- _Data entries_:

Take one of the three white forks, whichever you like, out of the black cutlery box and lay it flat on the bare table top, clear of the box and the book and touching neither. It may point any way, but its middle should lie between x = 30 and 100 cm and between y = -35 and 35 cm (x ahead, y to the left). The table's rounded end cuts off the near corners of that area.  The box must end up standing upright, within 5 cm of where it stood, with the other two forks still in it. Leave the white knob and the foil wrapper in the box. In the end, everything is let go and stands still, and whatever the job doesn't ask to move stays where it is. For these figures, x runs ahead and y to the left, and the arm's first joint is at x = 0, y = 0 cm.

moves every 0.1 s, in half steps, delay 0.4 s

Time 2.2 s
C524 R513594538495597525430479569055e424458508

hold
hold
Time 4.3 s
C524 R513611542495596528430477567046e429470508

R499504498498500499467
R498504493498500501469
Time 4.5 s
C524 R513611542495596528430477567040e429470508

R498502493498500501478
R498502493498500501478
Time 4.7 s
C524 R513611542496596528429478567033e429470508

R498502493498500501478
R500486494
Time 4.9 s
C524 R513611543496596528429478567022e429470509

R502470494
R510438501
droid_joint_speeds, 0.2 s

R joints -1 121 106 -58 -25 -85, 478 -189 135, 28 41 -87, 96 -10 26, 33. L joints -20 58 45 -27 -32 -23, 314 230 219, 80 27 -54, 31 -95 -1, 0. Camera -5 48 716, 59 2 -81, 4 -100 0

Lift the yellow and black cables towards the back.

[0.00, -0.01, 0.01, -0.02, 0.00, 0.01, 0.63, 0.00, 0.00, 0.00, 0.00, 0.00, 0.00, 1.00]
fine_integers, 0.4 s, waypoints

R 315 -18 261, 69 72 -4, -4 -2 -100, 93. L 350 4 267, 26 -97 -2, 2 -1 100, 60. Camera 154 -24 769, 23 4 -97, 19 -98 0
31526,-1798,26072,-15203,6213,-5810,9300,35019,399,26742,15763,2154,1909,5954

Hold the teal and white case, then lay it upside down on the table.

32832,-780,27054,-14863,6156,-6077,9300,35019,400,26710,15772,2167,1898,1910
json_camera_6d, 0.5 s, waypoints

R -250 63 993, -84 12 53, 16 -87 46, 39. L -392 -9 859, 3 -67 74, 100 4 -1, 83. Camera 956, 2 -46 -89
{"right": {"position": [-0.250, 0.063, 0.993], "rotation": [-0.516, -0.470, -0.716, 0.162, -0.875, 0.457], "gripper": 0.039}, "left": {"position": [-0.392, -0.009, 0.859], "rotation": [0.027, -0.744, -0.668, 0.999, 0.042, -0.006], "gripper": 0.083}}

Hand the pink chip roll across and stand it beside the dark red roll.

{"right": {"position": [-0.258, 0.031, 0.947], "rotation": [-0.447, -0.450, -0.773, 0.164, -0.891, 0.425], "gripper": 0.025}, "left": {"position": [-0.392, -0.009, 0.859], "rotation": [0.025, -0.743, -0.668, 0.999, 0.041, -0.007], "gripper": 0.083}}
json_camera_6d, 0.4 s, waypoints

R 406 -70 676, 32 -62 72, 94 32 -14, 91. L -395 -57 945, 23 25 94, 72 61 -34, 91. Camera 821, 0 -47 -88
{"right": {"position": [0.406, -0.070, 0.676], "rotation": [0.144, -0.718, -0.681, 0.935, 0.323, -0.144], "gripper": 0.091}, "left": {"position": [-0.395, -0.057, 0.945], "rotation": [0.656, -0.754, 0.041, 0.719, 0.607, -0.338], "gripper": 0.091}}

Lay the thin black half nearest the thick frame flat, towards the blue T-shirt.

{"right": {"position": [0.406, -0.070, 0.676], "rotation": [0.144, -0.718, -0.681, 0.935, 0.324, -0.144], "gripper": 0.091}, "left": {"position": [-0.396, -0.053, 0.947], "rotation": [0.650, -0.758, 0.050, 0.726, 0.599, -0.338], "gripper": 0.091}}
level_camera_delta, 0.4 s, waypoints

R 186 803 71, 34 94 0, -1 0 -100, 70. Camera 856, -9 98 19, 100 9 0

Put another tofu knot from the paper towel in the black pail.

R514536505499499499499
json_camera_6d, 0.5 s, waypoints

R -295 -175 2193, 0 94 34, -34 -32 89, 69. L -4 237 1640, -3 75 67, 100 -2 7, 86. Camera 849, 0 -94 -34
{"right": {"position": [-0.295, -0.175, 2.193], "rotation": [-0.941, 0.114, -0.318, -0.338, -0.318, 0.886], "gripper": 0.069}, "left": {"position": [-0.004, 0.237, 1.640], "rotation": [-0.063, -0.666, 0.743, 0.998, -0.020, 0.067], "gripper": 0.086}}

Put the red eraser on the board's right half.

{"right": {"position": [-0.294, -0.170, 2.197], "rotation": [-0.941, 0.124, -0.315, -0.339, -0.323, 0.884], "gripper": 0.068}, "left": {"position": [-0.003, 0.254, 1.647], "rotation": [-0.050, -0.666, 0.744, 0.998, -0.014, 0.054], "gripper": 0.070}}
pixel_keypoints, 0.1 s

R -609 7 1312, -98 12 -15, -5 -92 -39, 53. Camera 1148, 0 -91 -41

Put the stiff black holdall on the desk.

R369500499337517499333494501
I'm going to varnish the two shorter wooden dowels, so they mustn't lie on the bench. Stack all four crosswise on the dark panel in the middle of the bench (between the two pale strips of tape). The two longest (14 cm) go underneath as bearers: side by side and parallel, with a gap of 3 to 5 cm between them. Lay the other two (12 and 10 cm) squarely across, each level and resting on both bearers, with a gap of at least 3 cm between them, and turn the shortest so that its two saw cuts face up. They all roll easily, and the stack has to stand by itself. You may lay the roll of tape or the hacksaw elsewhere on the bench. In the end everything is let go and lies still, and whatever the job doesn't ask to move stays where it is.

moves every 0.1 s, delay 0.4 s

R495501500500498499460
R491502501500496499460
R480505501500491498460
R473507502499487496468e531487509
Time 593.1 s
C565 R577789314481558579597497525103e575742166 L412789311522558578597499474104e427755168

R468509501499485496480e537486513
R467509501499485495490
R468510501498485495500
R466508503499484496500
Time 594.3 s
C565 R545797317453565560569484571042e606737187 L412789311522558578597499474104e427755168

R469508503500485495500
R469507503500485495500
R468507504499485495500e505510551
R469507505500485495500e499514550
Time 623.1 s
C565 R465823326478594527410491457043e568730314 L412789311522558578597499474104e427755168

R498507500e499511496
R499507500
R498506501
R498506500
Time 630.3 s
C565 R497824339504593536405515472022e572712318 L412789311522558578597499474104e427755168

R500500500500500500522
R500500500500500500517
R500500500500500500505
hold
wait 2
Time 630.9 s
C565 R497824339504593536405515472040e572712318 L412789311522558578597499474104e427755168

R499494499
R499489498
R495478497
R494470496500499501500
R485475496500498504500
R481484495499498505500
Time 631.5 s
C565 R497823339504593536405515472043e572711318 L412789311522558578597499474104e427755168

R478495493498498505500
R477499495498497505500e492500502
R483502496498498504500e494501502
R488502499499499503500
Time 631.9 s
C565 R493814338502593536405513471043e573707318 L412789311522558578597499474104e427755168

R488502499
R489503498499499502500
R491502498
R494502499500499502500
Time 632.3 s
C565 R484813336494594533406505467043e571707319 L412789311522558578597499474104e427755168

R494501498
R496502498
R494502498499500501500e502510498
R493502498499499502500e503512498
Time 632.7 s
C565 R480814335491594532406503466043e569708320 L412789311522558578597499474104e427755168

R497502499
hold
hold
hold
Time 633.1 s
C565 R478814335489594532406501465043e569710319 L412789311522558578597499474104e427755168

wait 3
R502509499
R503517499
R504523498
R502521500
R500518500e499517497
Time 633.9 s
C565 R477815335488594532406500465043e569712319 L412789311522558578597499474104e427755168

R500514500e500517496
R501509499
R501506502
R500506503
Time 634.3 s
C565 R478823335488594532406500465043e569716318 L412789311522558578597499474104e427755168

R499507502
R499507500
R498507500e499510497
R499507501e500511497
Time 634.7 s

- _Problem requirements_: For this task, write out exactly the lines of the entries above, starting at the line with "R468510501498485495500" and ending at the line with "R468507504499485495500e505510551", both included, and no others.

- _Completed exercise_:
R468510501498485495500
R466508503499484496500
Time 594.3 s
C565 R545797317453565560569484571042e606737187 L412789311522558578597499474104e427755168

R469508503500485495500
R469507503500485495500
R468507504499485495500e505510551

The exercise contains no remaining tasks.